= Sztuka i Naród =

Polish monthly publication

Sztuka i Naród (/pl/; Art and Nation) was a Polish monthly published covertly in Warsaw, occupied Poland during World War II. It was supported by the resistance group Confederation of the Nation. It was published from April 1942 to Warsaw Uprising in August 1944. 16 issues were published. It was the only Polish underground publication, dedicated to cultural matters, that was regularly published for such a long period of time.

Editors-in-chief:
1. Bronisław Onufry Kopczyński (ps. "Stefan Barwiński") – arrested in January 1943, died in April that year
2. Wacław Bojarski (ps. "Jan Marzec", "Wojciech Wierzejewski", "Marek Zalewski") - wounded in May 1943, died in June that year
3. Andrzej Trzebiński (ps. "Stanisław Łomień", "Paweł Późny") - Arrested and executed in October 1943
4. Tadeusz Gajcy (ps. "Karol Topornicki", "Roman Oścień") - till the last issue, died in the Warsaw Uprising

Most of activists of SiN were related to the underground Warsaw University.
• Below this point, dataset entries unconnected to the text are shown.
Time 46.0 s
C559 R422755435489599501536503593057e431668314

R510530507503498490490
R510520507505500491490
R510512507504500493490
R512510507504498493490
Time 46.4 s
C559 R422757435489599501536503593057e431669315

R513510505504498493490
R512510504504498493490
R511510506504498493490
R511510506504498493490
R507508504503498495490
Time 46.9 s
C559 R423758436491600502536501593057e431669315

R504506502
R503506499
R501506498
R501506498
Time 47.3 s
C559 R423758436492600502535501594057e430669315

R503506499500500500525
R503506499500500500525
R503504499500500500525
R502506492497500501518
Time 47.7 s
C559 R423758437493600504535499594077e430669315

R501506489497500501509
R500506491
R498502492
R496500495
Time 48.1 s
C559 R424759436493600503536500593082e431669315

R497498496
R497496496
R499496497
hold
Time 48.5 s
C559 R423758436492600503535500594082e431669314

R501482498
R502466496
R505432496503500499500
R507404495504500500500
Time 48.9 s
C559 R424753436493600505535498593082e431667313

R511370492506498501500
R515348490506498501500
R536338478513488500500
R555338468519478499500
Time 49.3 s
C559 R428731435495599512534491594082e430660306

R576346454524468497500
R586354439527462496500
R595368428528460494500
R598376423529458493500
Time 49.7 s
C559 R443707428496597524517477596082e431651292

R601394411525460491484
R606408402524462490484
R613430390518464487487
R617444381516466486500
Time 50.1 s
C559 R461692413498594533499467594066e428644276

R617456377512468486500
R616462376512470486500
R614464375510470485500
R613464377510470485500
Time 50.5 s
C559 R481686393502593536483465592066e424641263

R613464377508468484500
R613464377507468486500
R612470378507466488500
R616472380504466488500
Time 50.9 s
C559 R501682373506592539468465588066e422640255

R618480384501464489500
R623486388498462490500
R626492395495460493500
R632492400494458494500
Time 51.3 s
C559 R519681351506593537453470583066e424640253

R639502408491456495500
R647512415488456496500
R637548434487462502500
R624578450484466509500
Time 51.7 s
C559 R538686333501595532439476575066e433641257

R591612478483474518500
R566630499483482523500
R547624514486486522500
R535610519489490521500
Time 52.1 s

Notable writers publishing in SiN included: Bernard Wojciech Mencl, Zdzisław Leon Stroiński, Stanisław Marczak-Oborski, Jerzy Zagórski and Lesław Marian Bartelski.

The magazine supported the radical and national philosophies, and was critical of some pre-war trends; in particular, it criticized the Skamander group of Polish writers.